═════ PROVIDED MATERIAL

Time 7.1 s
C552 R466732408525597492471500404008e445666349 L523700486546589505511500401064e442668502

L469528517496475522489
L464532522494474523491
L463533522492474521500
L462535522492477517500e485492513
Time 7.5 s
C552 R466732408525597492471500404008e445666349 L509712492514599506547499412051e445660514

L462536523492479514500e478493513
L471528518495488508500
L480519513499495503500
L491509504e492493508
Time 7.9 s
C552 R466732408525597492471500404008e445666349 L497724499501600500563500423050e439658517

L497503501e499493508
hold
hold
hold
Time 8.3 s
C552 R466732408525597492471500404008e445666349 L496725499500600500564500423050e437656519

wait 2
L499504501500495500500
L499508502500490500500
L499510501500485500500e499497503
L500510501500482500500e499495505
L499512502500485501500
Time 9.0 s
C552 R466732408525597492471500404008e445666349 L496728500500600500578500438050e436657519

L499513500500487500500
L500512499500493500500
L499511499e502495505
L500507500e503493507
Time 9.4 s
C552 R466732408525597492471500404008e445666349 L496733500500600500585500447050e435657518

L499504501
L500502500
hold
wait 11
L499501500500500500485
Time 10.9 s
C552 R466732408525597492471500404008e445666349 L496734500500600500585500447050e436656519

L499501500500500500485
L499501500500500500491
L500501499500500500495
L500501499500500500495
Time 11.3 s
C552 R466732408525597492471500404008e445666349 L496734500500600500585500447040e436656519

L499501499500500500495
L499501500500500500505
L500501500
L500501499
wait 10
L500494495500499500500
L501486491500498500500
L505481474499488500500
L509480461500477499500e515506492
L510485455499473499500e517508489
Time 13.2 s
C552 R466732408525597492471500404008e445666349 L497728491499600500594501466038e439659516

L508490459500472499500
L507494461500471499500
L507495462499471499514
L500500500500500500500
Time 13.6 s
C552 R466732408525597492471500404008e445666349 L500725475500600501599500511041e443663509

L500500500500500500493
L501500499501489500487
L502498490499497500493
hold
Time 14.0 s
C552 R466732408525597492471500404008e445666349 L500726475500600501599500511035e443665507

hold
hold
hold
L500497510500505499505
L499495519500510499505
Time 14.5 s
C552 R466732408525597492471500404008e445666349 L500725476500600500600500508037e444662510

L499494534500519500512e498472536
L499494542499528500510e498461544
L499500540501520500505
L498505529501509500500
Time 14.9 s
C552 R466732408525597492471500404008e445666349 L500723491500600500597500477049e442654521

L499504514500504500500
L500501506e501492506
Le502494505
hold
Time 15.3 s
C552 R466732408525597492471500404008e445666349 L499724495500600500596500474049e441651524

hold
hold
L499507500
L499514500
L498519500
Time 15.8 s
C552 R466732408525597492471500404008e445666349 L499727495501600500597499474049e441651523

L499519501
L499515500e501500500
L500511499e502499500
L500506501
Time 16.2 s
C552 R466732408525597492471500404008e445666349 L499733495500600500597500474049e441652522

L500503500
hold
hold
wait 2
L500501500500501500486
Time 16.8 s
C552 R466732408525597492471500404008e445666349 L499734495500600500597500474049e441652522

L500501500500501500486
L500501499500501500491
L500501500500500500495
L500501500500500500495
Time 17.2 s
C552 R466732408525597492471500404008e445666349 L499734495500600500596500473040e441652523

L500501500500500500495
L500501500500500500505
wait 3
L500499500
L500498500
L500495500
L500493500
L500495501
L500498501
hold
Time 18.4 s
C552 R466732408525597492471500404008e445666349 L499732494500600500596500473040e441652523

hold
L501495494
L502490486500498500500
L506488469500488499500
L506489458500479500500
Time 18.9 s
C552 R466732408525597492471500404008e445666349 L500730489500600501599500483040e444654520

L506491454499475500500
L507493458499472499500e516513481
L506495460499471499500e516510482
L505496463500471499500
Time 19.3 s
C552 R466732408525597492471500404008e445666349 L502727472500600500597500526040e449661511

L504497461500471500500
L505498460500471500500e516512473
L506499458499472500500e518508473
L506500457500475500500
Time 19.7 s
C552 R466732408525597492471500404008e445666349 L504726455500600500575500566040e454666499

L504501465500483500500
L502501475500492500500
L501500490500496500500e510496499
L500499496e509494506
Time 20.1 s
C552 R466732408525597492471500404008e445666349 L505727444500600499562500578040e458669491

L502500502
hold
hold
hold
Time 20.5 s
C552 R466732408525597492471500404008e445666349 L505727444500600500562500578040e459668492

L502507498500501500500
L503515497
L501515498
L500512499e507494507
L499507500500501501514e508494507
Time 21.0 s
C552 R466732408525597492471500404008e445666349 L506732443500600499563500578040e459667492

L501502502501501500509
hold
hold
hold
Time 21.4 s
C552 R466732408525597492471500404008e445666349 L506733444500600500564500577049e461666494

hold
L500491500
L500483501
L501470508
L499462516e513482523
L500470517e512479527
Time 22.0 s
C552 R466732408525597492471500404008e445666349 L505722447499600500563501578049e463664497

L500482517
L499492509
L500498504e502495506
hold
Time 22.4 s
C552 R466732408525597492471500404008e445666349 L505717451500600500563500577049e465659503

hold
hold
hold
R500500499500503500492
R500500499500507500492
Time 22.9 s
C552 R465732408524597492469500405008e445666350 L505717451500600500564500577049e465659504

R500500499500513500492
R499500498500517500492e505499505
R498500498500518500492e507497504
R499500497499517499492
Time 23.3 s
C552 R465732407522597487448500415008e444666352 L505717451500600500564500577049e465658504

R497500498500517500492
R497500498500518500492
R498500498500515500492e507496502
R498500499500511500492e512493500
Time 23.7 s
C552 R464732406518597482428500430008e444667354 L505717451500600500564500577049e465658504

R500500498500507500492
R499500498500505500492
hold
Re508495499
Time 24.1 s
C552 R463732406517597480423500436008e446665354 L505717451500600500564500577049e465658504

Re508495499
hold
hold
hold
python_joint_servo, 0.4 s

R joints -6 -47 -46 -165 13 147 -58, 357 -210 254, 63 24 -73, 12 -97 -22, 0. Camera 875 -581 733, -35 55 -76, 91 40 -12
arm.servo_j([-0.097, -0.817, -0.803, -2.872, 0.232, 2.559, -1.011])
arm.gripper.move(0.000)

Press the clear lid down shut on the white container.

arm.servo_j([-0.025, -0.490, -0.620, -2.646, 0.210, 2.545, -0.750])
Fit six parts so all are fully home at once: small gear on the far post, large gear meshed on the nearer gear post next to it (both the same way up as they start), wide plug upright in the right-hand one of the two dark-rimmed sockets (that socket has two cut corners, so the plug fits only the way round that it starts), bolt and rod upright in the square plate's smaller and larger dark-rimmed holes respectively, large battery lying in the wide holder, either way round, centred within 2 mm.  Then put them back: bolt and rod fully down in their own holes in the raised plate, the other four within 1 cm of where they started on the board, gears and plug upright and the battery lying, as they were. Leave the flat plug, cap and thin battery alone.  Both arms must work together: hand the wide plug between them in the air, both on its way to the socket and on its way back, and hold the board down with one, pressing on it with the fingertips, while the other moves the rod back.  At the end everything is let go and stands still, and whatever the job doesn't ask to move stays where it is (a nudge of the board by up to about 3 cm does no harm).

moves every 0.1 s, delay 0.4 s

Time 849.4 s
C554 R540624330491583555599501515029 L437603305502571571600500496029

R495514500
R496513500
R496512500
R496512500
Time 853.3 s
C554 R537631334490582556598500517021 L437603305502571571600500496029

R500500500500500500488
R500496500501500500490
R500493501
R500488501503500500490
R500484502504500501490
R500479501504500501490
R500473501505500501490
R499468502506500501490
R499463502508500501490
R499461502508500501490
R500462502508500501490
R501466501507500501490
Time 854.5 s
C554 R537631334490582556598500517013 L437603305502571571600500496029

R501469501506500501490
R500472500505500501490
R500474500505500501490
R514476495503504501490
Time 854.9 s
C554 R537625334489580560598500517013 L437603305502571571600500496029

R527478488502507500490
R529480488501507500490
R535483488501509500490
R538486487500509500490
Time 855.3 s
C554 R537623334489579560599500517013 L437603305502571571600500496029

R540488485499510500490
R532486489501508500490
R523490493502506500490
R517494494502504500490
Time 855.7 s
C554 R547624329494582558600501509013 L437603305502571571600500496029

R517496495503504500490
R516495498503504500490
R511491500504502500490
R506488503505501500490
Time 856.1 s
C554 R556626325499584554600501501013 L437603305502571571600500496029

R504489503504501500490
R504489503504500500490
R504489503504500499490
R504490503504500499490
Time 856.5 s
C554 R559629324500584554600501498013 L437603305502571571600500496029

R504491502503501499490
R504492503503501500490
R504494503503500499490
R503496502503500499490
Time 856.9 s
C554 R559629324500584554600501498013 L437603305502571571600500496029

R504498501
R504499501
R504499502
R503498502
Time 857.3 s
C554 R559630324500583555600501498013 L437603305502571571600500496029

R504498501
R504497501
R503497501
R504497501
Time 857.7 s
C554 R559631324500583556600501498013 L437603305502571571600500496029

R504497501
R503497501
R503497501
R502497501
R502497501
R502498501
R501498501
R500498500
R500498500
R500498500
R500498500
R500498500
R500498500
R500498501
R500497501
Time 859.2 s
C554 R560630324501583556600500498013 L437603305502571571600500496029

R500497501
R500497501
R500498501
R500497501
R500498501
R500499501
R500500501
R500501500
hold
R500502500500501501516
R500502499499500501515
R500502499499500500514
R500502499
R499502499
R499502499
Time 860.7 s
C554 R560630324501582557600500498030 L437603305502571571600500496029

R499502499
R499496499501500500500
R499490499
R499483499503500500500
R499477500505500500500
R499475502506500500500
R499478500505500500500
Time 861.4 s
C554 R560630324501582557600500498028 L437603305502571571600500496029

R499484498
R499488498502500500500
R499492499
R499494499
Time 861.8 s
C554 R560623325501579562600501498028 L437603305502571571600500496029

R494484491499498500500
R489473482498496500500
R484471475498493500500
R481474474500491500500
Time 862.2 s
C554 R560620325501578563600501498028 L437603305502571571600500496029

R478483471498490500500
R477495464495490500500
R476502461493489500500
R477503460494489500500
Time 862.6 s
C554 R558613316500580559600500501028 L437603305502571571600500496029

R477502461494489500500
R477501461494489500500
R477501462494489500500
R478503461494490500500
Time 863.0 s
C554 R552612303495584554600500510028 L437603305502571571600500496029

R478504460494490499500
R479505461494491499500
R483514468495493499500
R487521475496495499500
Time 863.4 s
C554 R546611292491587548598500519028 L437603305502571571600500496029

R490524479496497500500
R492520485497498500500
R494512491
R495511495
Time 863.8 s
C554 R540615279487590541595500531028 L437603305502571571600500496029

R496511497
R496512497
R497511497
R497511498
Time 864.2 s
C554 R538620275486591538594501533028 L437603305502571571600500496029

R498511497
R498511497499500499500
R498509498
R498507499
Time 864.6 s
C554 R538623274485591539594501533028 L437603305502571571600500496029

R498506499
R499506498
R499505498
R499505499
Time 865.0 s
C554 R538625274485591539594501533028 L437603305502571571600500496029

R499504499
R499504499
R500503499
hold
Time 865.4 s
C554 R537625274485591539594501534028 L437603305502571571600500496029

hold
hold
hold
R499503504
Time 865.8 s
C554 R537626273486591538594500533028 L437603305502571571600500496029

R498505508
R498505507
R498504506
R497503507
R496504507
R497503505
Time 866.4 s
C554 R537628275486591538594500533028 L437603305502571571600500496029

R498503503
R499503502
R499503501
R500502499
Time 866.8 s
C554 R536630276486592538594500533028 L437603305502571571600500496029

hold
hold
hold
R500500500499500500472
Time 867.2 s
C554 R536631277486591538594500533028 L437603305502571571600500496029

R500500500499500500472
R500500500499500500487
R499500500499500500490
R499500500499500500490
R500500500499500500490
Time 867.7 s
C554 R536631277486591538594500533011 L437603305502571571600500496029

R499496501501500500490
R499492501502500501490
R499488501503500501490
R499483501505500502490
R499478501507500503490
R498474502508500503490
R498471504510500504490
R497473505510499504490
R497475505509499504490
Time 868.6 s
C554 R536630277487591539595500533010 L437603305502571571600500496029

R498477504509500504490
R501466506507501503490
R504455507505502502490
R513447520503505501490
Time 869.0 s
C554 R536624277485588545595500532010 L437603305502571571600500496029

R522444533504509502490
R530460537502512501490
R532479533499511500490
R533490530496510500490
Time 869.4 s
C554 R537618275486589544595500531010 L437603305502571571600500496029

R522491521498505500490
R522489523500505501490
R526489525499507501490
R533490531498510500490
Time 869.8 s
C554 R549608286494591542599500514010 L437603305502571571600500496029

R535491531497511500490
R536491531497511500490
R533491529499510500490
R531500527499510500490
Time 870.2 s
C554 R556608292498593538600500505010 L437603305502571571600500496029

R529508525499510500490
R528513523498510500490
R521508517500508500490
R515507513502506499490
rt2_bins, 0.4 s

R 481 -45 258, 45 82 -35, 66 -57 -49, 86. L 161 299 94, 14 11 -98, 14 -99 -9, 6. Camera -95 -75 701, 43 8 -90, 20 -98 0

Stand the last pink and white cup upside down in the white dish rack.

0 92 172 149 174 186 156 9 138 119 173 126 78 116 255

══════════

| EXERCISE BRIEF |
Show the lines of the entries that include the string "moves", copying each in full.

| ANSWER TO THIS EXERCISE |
Fit six parts so all are fully home at once: small gear on the far post, large gear meshed on the nearer gear post next to it (both the same way up as they start), wide plug upright in the right-hand one of the two dark-rimmed sockets (that socket has two cut corners, so the plug fits only the way round that it starts), bolt and rod upright in the square plate's smaller and larger dark-rimmed holes respectively, large battery lying in the wide holder, either way round, centred within 2 mm.  Then put them back: bolt and rod fully down in their own holes in the raised plate, the other four within 1 cm of where they started on the board, gears and plug upright and the battery lying, as they were. Leave the flat plug, cap and thin battery alone.  Both arms must work together: hand the wide plug between them in the air, both on its way to the socket and on its way back, and hold the board down with one, pressing on it with the fingertips, while the other moves the rod back.  At the end everything is let go and stands still, and whatever the job doesn't ask to move stays where it is (a nudge of the board by up to about 3 cm does no harm).
moves every 0.1 s, delay 0.4 s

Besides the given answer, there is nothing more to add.